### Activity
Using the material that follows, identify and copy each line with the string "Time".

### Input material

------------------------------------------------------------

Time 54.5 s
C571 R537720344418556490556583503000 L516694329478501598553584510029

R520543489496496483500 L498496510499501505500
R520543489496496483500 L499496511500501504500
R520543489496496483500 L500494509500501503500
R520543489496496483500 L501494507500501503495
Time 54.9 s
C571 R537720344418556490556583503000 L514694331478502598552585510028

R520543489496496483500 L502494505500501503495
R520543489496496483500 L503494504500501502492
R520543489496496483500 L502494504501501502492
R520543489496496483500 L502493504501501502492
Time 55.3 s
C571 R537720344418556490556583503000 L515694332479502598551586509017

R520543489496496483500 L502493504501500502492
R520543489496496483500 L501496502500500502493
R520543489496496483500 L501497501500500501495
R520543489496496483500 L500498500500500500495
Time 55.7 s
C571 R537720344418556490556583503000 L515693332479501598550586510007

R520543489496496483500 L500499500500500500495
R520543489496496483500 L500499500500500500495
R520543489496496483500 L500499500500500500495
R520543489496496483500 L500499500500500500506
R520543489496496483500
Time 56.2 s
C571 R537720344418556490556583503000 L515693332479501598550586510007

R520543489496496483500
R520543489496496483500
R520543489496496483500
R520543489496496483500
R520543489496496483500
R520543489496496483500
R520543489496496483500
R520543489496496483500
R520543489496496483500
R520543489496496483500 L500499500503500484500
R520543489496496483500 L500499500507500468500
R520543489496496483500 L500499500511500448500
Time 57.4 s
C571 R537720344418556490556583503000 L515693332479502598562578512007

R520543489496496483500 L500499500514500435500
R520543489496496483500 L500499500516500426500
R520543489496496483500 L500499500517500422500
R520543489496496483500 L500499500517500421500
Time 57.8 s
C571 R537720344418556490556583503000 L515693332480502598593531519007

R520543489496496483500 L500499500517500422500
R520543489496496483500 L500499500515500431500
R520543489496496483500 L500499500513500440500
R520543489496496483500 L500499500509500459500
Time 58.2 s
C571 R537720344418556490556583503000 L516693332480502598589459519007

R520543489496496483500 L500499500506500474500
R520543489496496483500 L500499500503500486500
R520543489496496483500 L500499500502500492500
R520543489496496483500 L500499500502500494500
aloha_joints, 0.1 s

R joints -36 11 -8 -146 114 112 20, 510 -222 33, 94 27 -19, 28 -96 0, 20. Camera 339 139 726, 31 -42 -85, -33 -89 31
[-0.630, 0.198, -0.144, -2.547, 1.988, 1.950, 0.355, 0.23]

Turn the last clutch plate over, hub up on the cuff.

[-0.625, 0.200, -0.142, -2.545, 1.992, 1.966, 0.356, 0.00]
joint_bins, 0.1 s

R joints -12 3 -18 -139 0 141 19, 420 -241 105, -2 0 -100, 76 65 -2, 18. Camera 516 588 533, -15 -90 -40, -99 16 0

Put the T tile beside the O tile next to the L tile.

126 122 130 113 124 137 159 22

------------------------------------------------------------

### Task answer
Time 54.5 s
Time 54.9 s
Time 55.3 s
Time 55.7 s
Time 56.2 s
Time 57.4 s
Time 57.8 s
Time 58.2 s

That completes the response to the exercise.